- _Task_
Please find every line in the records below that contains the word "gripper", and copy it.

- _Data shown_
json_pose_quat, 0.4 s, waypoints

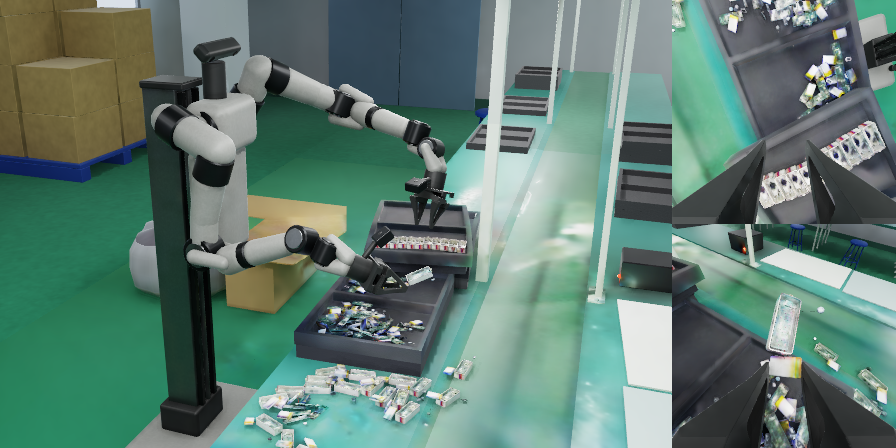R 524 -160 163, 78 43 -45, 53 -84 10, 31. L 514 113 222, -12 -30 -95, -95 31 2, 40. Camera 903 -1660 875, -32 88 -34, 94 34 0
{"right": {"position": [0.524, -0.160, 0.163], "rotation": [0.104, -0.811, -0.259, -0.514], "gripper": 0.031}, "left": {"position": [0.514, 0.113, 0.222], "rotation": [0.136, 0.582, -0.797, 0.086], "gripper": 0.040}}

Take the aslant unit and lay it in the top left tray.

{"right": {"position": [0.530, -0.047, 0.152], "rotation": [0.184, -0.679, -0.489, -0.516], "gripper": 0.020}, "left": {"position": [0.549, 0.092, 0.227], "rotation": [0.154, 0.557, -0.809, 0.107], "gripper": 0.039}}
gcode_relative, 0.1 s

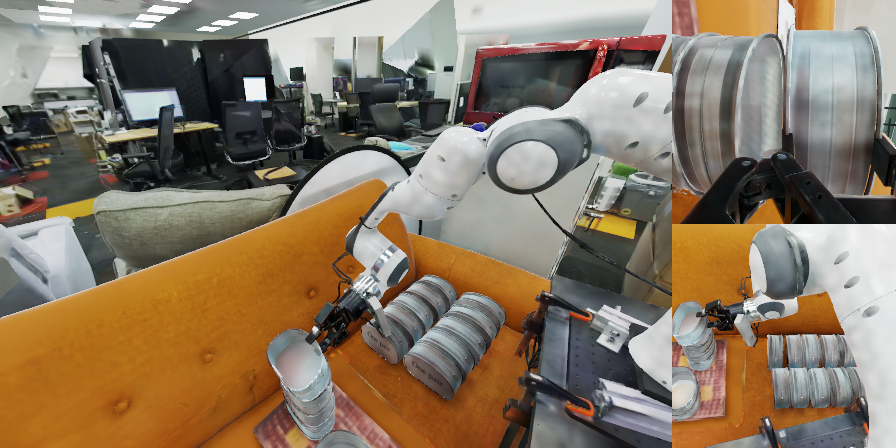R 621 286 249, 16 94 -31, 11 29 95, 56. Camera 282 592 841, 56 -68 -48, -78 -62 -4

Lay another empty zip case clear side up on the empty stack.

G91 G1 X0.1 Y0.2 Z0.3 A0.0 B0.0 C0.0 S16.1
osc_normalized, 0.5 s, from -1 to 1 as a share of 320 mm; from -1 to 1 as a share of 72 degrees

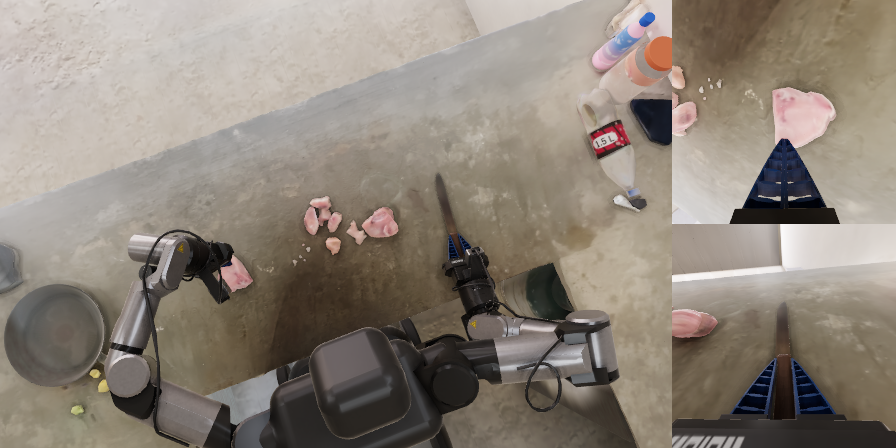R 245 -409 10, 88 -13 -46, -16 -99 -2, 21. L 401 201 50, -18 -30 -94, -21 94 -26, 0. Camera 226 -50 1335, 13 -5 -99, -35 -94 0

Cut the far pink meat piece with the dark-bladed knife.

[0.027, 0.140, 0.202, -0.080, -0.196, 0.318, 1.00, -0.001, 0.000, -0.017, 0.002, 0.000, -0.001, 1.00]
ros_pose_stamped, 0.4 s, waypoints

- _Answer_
{"right": {"position": [0.524, -0.160, 0.163], "rotation": [0.104, -0.811, -0.259, -0.514], "gripper": 0.031}, "left": {"position": [0.514, 0.113, 0.222], "rotation": [0.136, 0.582, -0.797, 0.086], "gripper": 0.040}}
{"right": {"position": [0.530, -0.047, 0.152], "rotation": [0.184, -0.679, -0.489, -0.516], "gripper": 0.020}, "left": {"position": [0.549, 0.092, 0.227], "rotation": [0.154, 0.557, -0.809, 0.107], "gripper": 0.039}}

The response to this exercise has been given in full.